The most frustrating part of the process is knowing how useful the data could be if only it were shared more simply. Unfortunately, ease-of-use is rarely the case, and we spend more time formatting and inspecting the data than we do actually putting it to use. Shouldn’t it be the other way around?
It’s this painstaking process that draws so much ire. It’s hard not to complain.
Maybe the people in charged of these sites just don’t know what’s going on. Or maybe they’re so overwhelmed by suck that they don’t know where to start. Or they’re unknowingly infected by the that-is-how-we’ve-always-done-it bug.
Whatever it may be, I need to think out loud about how to improve these sites. Empty complaints don’t help.
I use the Centers for Disease Control and Prevention as the test subject, but most of the things covered should easily generalize to other government sites (and non-government ones too). And I choose CDC not because they’re the worst but because they publish a lot of data that is of immediate and direct use to the general public.
I approach this from the point of view of someone who uses government data, beyond pulling a single data point from a spreadsheet. I’m also going to put on my Captain Obvious hat, because what seems obvious to some is apparently a black box to others.
Provide a useable data format
Sometimes it feels like government data is available in every format except the one that data users want. The worst one was when I downloaded a 2gb file, and upon unzipping it, I discovered it was a EXE file.
Data in PDF format is a kick in the face for people looking for CSV files. There might be ways to get the data out from PDFs, but it’s still a pain when you have more than a handful of files….
Useable data format is the most important, and if there’s just one thing you change, make it this.
(Raw data is fine too)
It’s rare to find raw government data, so it’s like striking gold when it actually happens. I realize you run into issues with data privacy, quality, missing data, etc. For these data sources, I appreciate the estimates with standard errors. However, the less aggregated (the more raw) you can provide, the better.
CSV for that too, please.
Never mind the fancy sharing tools
Not all government data is wedged into PDF files, and some of it is accessible via export tools that let you subset and layout your data exactly how you want it. The problem is that in an effort to please everyone, you end up with a tool shown on the left….
Tell people where to get the data
Get the things above done, and your government data site is exponentially better than it was before, but let’s keep going.

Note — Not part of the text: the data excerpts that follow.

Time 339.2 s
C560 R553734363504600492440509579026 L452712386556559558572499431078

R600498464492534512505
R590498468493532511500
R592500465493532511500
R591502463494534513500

The navigation process to get to a dataset is incredibly convoluted, which makes it hard to find data and difficult to return to it….
Show visual previews
I’m all for visualization integrated with the data search tools. It always sucks when I spend time formatting data only to find that it wasn’t worth my time. Census Reporter is a fine example of how this might work.

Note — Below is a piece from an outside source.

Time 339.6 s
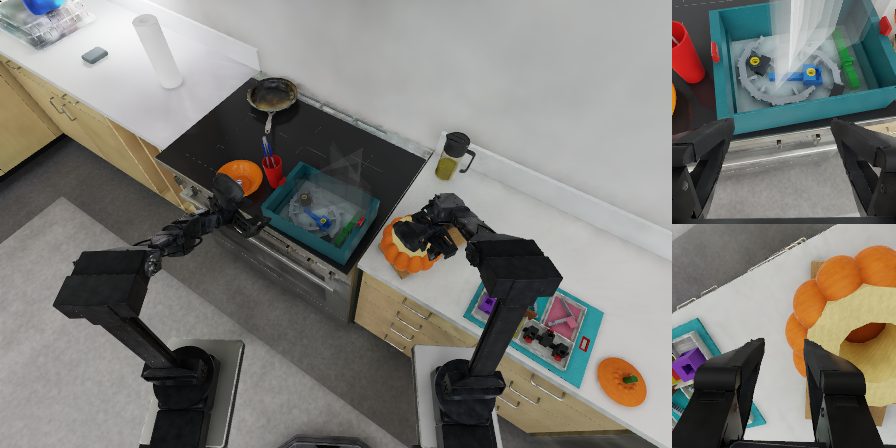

That said, visual tools plus an upgrade to the previously mentioned things is a big undertaking, especially if you’re going to do it right. So I’m perfectly fine if you skip this step to focus your resources on data that’s easier to use and download. Leave the visualizing and analysis to us.

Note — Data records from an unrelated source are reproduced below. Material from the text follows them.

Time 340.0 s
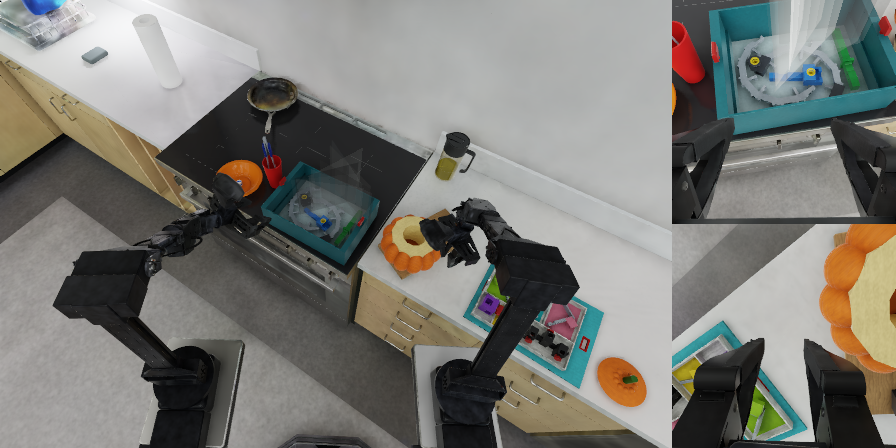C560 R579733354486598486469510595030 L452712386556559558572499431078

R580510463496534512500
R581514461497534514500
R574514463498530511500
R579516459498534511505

Decide what’s important, archive the rest
So much cruft. So many old documents. Broken links. Create an archive and highlight what people come to your site for.
Wrapping up
There’s plenty more stuff to update, especially once you start to work with the details, but this should be a good place to start. It’s a lot easier to point out what you can do to improve government data sharing than it is to actually do it of course. There are so many people, policies, and oh yes, politics, that it can be hard to change.”